Sunday, September 14, 2008

Myth, Narrative and a Dear John Letter

I will admit it. I still feel John McCain nostalgia. And if a denizen of the far left cannot fully erase the McCain of McCain-Feingold etc., imagine the cognitive dissonance for centrists! Memory is stubborn, and cannot be separated from our experience of the present.

This McCain of memory is of course not actual but rather a product of political mythos, one polished during the GOP primary of 2000 and strengthened into the "Maverick brand" (though I find "branding" to be a shudder-inducingly vulgar intrusion of marketing into politics, the calling card of mass communication in the 21st century). Myth, Cassirer argues, is our most primal form of knowledge. It aggregates our experience and creates out of disparate events a broader controlling narrative, a way for us to make sense of a vast and chaotic world. But because it mixes so strongly with our imaginary and draws upon our most closely held commonplaces, myth cannot be easily overturned by events that run contrary to its narrative. These are outliers, rude exceptions to a more harmonious rule. Myth and memory create residue which cannot be wiped away.

The McCain myth is thus a political reality, and it is one that cannot be debunked through rational argument alone (for, though mything thinking is a precursor to what we now call reason, it plays more to our imaginative, emotional capacities than our logic). It cannot be disproven.

But it can be changed.

One cannot simply argue away a mythic narrative--the vacuum leaves behind chaos, and politics, being about collective meaning-making and deliberation, abhors a vacuum. One cannot replace a narrative whole-cloth because the memory which is tied to the myth refuses to dissolve. I may learn new and upsetting things about the "real" John McCain, but his previous appeal remains as memory.

We must change the narrative, shift it into another direction. We must alter the myth. This means acknowledging those stubborn parts of our memory, incorporating them while changing the plot of the story. John Kerry did a nice job of this at the DNC with his distinction between "Senator McCain" and "Candidate McCain," a distinction which itself feeds upon one of the most common elements of political mythology--that power and ambition corrupts even the most principled of people.

Lengthy theoretical preamble finished, here is another way one might use the same dynamic to retell the heretofore brilliantly managed McCain myth, using a familiar literary trope: the Dear John letter. Dear John letters of course are those ending a relationship after the dissatisfied lover has left. They tell a story of love which soured, and emphasizing what once was virtuous, honorable and cherished in the relationship only serves to heighten the tragedy and bitterness of betrayal.

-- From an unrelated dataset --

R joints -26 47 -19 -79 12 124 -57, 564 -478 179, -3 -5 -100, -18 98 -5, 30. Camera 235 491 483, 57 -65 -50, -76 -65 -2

Imagine an advertizing campaign based on a Dear John letter from moderate, middle class America:

Dear John,

For many years, I have felt nothing but respect for the courage you have shown in battle, for your principled support of bipartisan bridge-building, of your work to protect the democratic process from being perverted by monied interests.

But you have changed.

You surrounded yourself with lobbyists. You have become a Bush lapdog in search of acceptance and power. You have shown wanton disregard for the experience of average Americans who are losing their foothold in this floundering economy. You have turned from straight talk to dirty tactics.

You are not the John McCain I once respected. While I will always remember and honor the man you used to be, I don't know who you are anymore--but I know who you look like. And I can't afford four more years of the same.